Requires a standard installation of OCaml.

 $ make
 $ make install  # Installation directory defaults to $HOME/bin.

PREFIX and BINDIR are supported, so if you want to install sampl in /usr/local,
just do:

 $ sudo make PREFIX=/usr/local install


Uninstallation:

 $ make uninstall


Usage
=====

"sampl" is typically used as replacement for "head" on large data files
whose first records are often not representative of typical lines.


$ ./sampl --help
Usage: ./sampl [OPTIONS] FILE1 [FILE2 ...]

sampl picks 10 random lines from the input files without scanning 
the entire file.

Options:

  -i 
          Keep outputting random lines indefinitely instead of stopping
          after 10 lines. See also -n.
  -n NUMBER
          Specify sample size, i.e. the number of lines to pick.
          The default is 10 lines. See also -i.
  -s NUMBER
          Specify seed of the random number generator.
          By default, the seed is initialized randomly from system resources.
  -version 
          Print sampl version and exit.
  -help  Display this list of options
  --help  Display this list of options



Algorithm for picking a random line
===================================

1. A random byte position is chosen in the input files,
   just as if the files were concatenated as one big file.

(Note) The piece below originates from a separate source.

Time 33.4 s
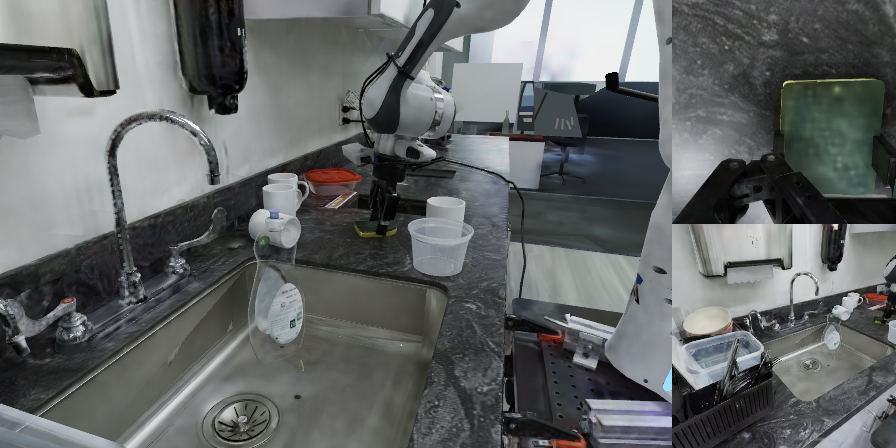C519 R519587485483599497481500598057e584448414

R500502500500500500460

2. The position is moved forward to the nearest beginning of line.

3. The line is read and printed to stdout.

This algorithm gives more chances to lines that follow long lines.
Therefore, lines are picked really "randomly" only if the length of a
line is statistically independent from any property of the line
that follows.

Also, the same line can be picked several times over the execution of the
program.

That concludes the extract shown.